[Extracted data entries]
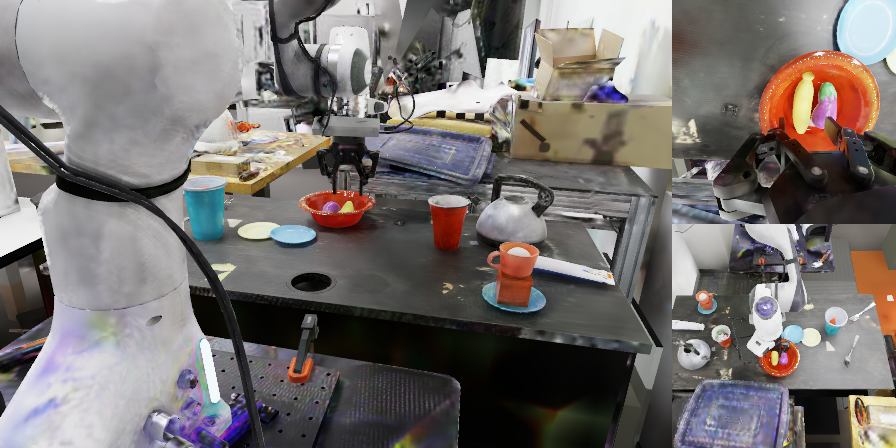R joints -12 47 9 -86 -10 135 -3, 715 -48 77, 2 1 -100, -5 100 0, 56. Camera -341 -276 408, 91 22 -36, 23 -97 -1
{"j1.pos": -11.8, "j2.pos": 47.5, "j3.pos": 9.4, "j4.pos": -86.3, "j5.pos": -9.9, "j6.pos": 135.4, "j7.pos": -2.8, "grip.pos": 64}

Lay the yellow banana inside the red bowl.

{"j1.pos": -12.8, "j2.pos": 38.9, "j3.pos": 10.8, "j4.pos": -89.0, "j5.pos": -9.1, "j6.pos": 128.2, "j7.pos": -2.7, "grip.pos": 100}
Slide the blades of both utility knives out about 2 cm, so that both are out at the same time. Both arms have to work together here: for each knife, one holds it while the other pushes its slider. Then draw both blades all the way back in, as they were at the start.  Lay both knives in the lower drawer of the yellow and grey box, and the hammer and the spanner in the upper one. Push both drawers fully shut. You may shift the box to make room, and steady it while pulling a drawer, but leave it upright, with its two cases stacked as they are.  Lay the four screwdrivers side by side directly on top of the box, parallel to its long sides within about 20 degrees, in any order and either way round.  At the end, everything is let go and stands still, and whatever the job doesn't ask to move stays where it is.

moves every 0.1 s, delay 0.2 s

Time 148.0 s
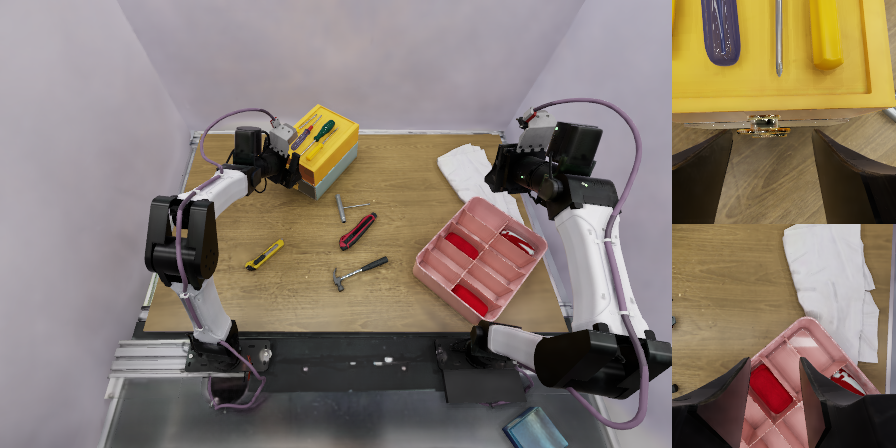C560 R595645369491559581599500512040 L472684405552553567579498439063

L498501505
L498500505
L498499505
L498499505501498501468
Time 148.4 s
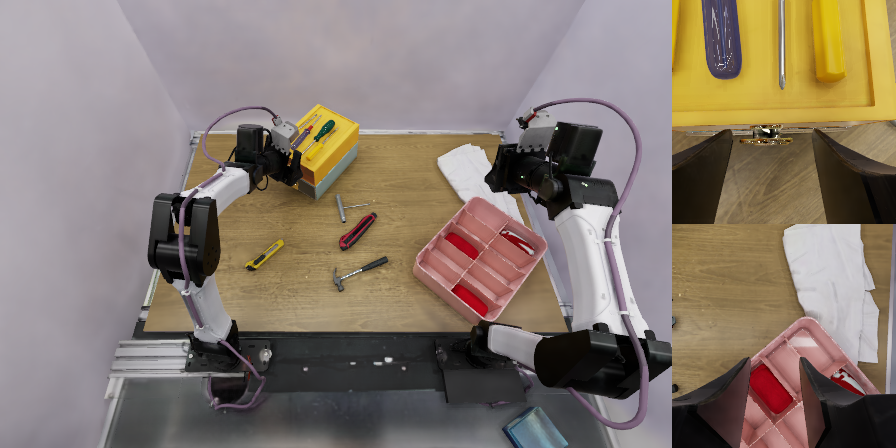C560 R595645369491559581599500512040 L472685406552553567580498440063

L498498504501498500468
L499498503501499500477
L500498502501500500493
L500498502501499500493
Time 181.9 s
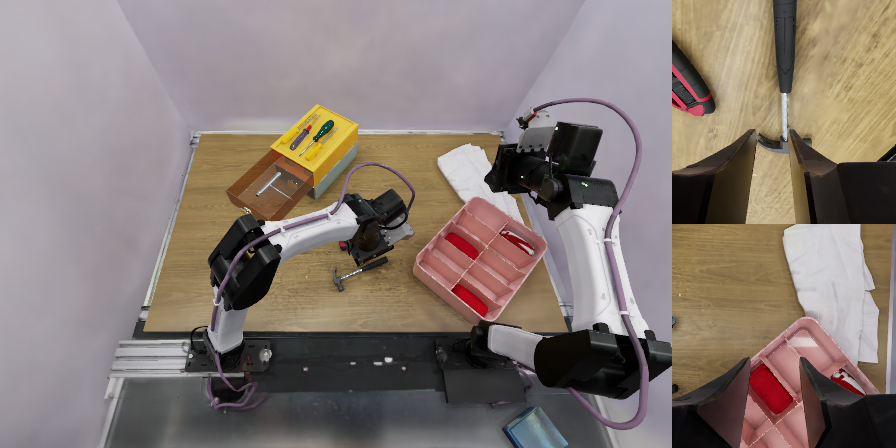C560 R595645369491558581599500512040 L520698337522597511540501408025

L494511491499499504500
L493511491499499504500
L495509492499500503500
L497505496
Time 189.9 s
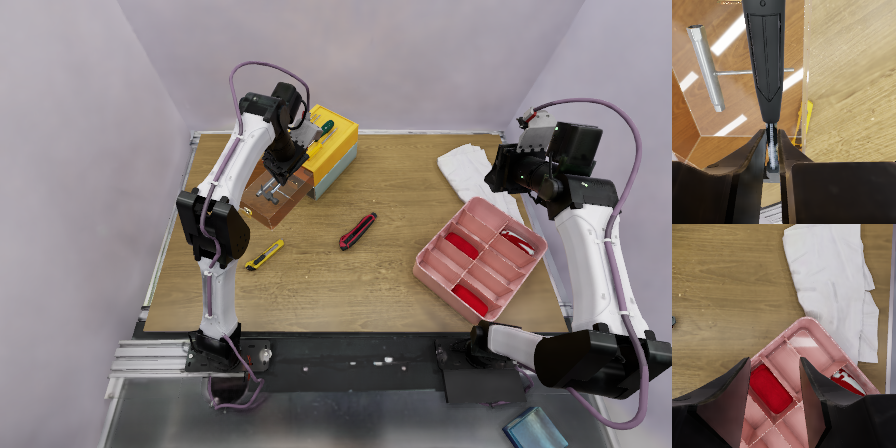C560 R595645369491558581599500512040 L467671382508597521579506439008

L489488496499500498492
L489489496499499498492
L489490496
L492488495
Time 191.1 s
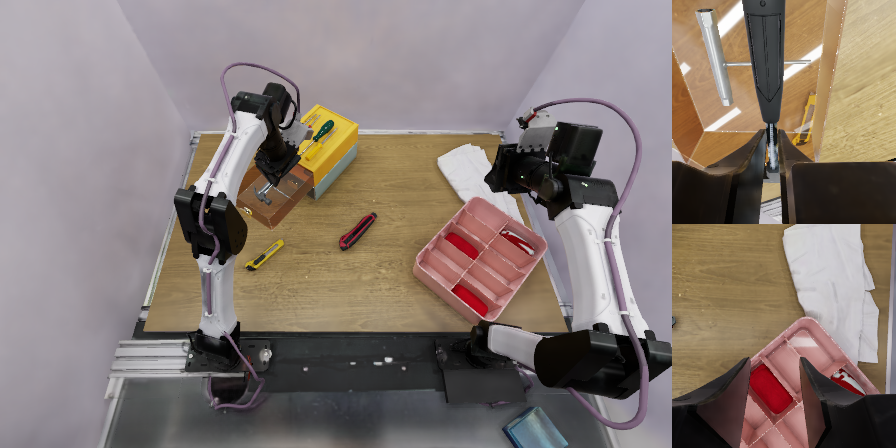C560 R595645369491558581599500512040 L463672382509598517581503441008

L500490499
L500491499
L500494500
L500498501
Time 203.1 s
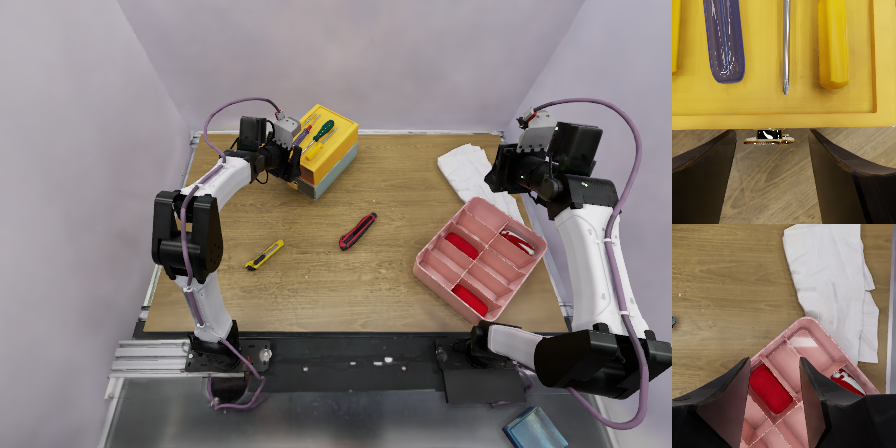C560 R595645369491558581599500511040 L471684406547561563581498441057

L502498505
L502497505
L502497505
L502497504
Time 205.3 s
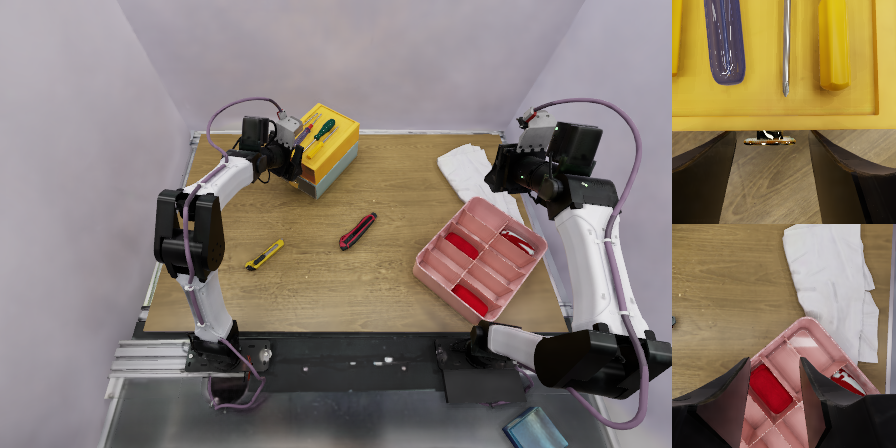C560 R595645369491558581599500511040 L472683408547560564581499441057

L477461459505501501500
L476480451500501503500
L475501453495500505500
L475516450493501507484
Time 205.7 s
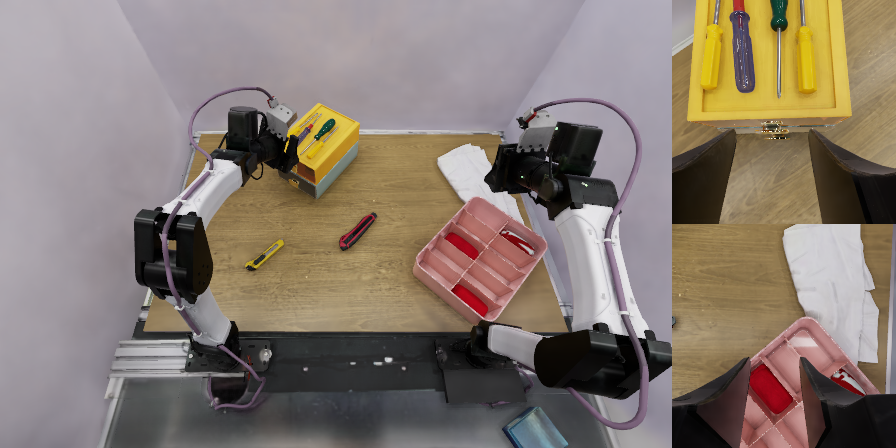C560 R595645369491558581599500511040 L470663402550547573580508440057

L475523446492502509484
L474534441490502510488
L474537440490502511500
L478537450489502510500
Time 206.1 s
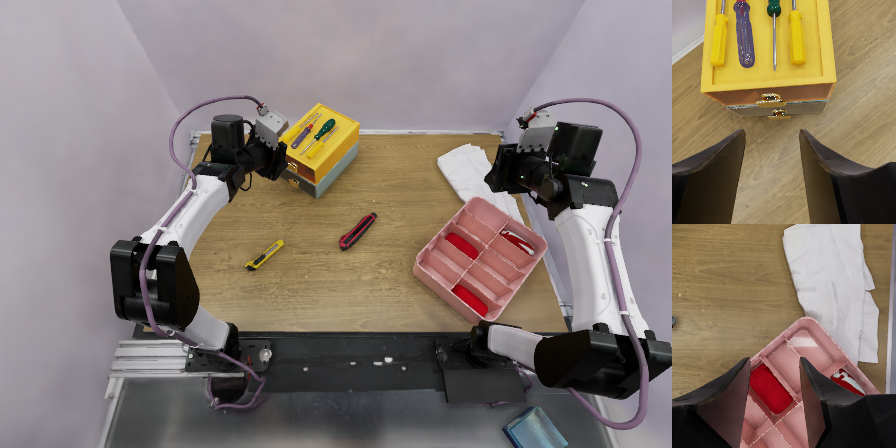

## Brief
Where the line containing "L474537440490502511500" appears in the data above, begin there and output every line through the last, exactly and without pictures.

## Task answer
L474537440490502511500
L478537450489502510500
Time 206.1 s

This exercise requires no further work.